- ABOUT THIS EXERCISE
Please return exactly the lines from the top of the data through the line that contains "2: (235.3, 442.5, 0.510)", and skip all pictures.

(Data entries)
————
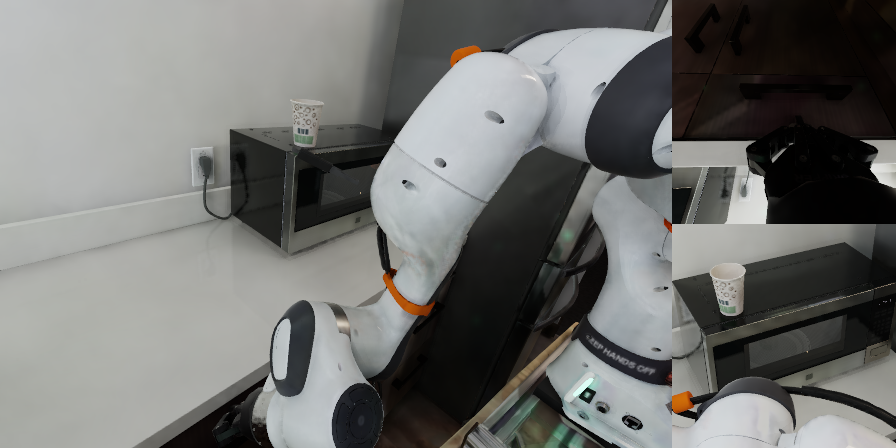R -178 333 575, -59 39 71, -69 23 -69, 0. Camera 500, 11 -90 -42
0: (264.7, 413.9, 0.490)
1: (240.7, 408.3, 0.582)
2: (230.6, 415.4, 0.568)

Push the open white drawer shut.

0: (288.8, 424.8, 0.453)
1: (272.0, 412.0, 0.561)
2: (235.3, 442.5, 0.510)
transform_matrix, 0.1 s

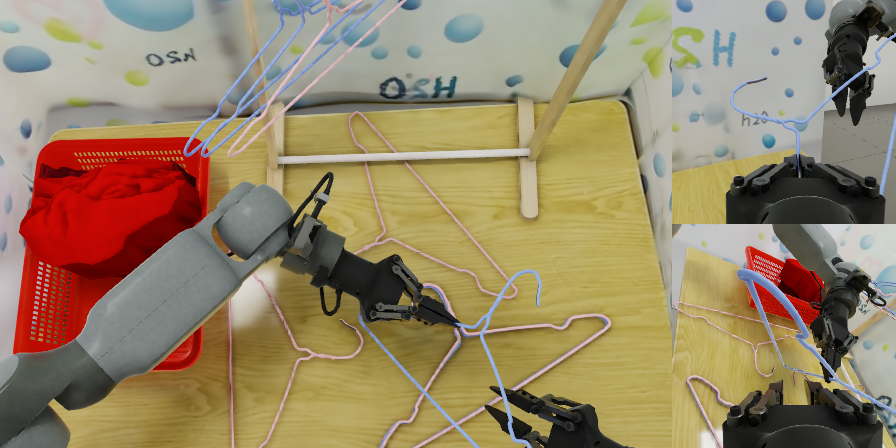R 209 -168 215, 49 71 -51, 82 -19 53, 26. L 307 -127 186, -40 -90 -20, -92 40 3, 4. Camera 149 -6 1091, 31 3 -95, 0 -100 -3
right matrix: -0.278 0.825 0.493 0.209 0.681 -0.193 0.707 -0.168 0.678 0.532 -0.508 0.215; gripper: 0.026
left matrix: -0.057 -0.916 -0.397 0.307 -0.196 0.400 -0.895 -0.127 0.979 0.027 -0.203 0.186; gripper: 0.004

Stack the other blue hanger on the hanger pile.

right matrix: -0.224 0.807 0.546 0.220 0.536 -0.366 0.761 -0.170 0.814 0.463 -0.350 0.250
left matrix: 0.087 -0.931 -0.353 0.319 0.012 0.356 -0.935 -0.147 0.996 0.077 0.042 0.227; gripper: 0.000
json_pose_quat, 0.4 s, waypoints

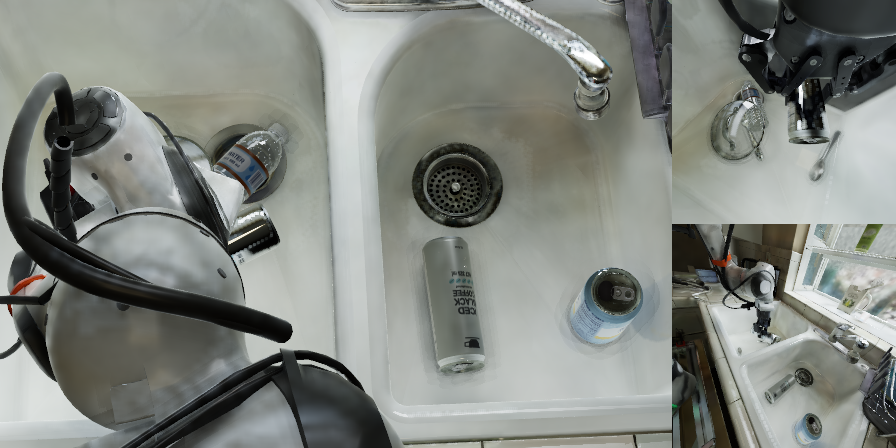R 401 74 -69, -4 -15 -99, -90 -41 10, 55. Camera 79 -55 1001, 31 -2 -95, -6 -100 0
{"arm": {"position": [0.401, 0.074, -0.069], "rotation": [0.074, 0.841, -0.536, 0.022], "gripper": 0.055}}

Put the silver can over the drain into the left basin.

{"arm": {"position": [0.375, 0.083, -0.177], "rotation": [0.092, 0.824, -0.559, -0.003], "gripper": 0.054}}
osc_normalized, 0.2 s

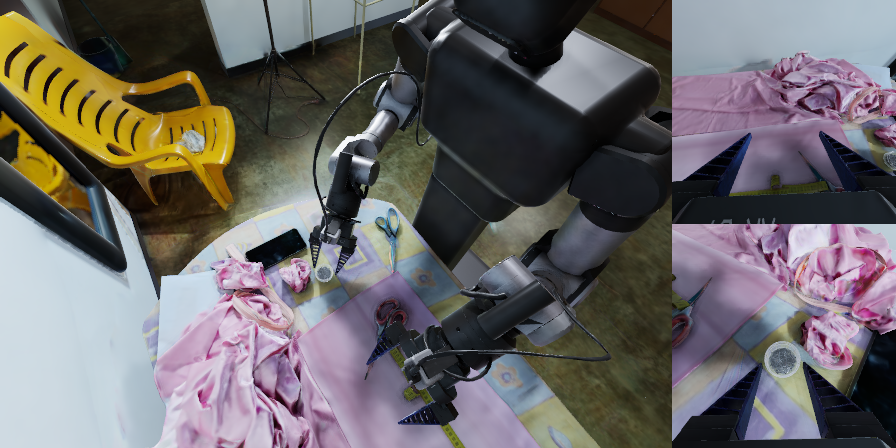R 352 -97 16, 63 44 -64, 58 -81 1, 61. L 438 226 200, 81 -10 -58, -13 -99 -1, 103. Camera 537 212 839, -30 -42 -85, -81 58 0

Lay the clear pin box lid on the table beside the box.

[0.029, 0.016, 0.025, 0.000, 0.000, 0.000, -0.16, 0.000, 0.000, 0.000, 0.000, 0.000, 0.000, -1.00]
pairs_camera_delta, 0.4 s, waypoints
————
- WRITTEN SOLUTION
R -178 333 575, -59 39 71, -69 23 -69, 0. Camera 500, 11 -90 -42
0: (264.7, 413.9, 0.490)
1: (240.7, 408.3, 0.582)
2: (230.6, 415.4, 0.568)

Push the open white drawer shut.

0: (288.8, 424.8, 0.453)
1: (272.0, 412.0, 0.561)
2: (235.3, 442.5, 0.510)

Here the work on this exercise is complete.